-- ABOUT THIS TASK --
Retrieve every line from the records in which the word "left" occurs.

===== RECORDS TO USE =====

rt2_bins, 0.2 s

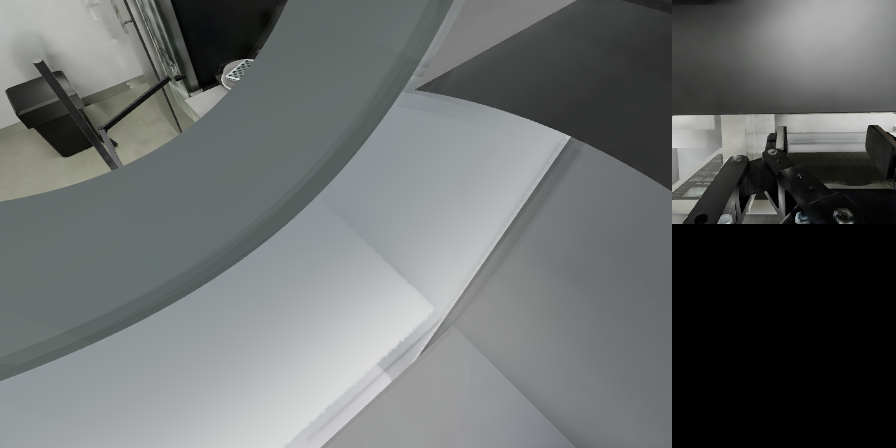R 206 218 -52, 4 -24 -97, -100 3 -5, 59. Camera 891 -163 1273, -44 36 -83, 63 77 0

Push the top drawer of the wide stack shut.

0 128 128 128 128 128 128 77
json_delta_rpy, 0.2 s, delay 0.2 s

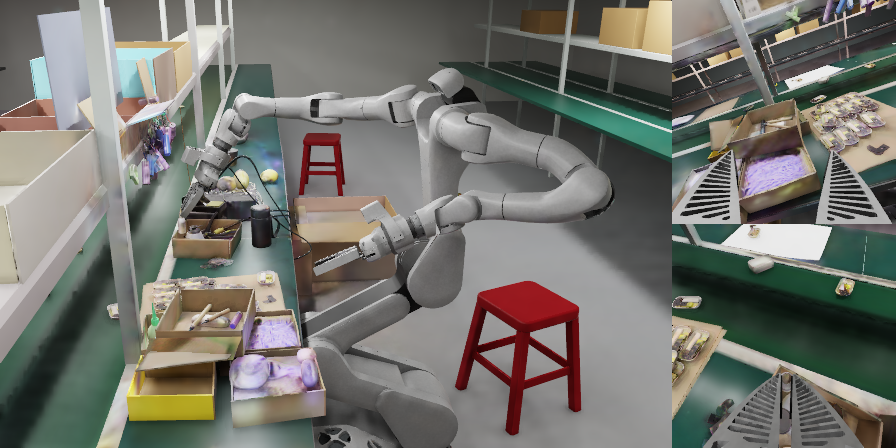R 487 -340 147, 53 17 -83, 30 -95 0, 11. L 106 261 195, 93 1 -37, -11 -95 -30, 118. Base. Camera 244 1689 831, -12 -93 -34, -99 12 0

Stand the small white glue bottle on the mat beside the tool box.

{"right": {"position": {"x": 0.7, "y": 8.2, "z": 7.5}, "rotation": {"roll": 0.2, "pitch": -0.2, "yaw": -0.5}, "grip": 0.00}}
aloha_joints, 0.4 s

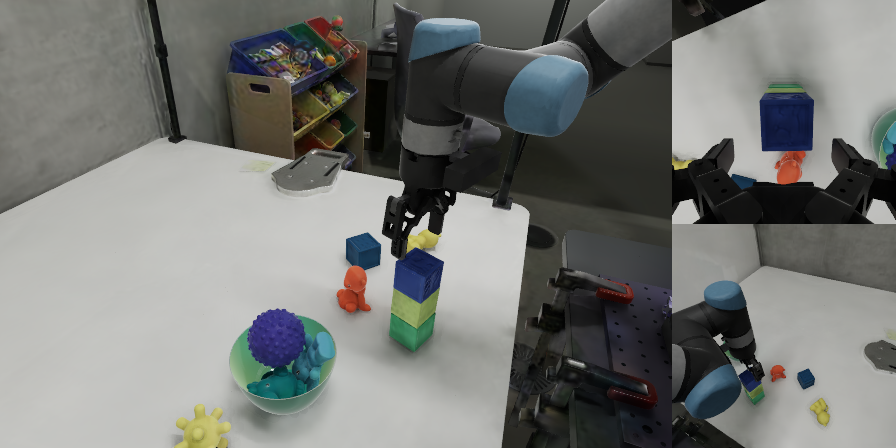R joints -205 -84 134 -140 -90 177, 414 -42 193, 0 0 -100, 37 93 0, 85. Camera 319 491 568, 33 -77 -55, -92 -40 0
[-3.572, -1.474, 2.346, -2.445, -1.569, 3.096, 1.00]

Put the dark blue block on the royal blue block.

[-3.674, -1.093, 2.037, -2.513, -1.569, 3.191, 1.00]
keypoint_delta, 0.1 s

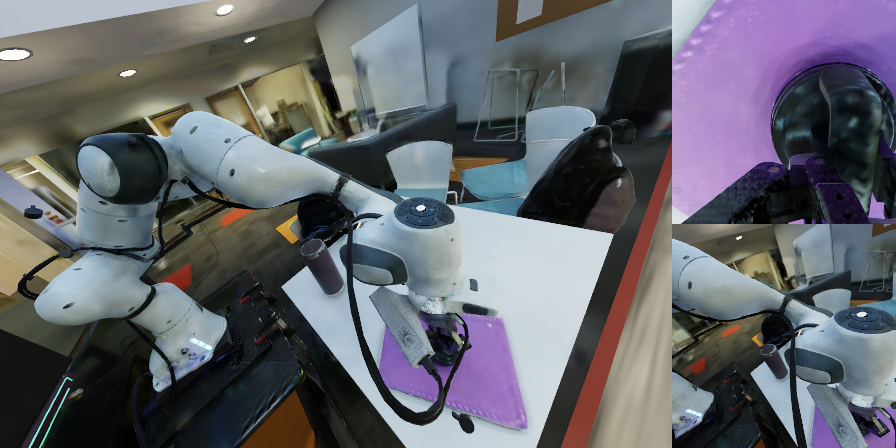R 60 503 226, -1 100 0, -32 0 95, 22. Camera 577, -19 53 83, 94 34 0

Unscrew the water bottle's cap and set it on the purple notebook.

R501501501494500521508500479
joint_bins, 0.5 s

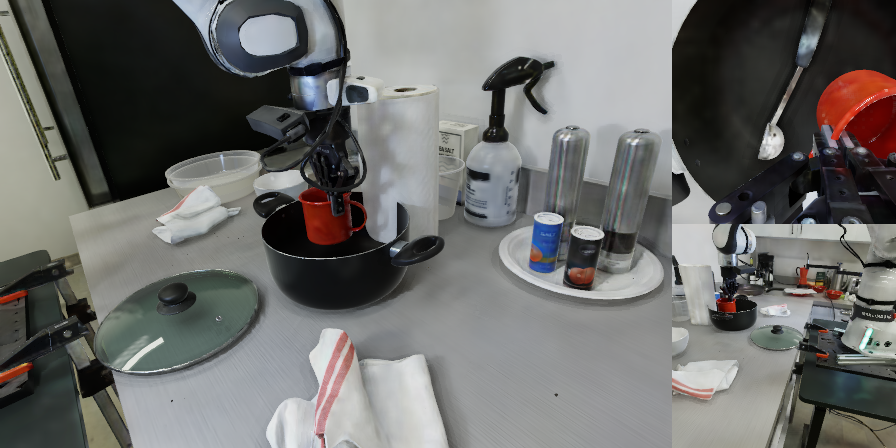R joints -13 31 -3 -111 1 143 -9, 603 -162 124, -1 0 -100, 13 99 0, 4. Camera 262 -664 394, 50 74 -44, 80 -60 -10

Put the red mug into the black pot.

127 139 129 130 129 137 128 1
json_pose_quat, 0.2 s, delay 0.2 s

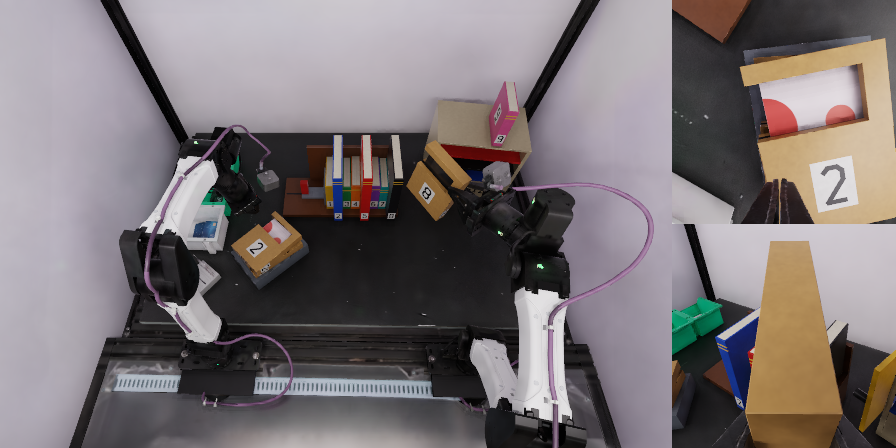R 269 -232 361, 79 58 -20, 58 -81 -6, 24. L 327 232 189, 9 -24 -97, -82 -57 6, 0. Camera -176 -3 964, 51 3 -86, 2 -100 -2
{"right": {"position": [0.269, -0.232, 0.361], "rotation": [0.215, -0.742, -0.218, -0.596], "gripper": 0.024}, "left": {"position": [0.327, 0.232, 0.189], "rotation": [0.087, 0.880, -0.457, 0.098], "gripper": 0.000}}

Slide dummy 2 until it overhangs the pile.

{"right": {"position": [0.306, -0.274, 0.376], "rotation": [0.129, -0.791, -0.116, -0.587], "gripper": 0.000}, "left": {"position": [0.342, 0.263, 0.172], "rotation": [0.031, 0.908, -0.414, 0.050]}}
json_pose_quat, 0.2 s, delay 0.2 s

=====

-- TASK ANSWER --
{"right": {"position": [0.269, -0.232, 0.361], "rotation": [0.215, -0.742, -0.218, -0.596], "gripper": 0.024}, "left": {"position": [0.327, 0.232, 0.189], "rotation": [0.087, 0.880, -0.457, 0.098], "gripper": 0.000}}
{"right": {"position": [0.306, -0.274, 0.376], "rotation": [0.129, -0.791, -0.116, -0.587], "gripper": 0.000}, "left": {"position": [0.342, 0.263, 0.172], "rotation": [0.031, 0.908, -0.414, 0.050]}}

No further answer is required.